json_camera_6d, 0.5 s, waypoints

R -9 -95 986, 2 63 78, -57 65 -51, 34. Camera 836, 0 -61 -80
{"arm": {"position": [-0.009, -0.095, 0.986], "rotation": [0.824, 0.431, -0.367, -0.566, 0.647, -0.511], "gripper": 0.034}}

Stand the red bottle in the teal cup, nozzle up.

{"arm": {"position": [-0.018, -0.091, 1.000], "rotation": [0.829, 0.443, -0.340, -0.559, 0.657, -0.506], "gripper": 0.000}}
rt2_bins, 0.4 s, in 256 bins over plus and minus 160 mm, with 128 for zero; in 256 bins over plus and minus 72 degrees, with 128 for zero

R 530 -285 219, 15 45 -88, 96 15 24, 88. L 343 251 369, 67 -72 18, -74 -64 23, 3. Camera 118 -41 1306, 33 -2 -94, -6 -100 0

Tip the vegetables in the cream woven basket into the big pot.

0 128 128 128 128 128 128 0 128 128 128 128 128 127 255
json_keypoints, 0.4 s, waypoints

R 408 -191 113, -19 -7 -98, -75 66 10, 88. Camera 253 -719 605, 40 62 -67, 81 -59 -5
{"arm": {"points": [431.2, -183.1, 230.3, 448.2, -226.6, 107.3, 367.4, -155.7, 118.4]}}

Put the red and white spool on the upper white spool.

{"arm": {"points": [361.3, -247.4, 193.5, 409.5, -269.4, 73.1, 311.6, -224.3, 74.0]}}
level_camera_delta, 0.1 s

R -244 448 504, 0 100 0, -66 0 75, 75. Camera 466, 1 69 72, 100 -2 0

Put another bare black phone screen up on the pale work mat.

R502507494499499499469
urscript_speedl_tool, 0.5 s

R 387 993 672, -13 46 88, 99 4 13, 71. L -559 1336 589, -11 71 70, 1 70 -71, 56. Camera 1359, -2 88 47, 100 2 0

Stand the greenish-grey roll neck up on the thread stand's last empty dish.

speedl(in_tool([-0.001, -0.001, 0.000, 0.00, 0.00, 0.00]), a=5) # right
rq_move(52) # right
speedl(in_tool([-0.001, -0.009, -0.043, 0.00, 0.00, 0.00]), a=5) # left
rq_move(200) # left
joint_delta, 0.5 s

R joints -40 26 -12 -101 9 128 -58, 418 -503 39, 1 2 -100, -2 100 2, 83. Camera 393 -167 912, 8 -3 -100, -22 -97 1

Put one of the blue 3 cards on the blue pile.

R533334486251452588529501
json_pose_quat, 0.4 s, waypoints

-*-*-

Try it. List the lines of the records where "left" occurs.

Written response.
speedl(in_tool([-0.001, -0.009, -0.043, 0.00, 0.00, 0.00]), a=5) # left
rq_move(200) # left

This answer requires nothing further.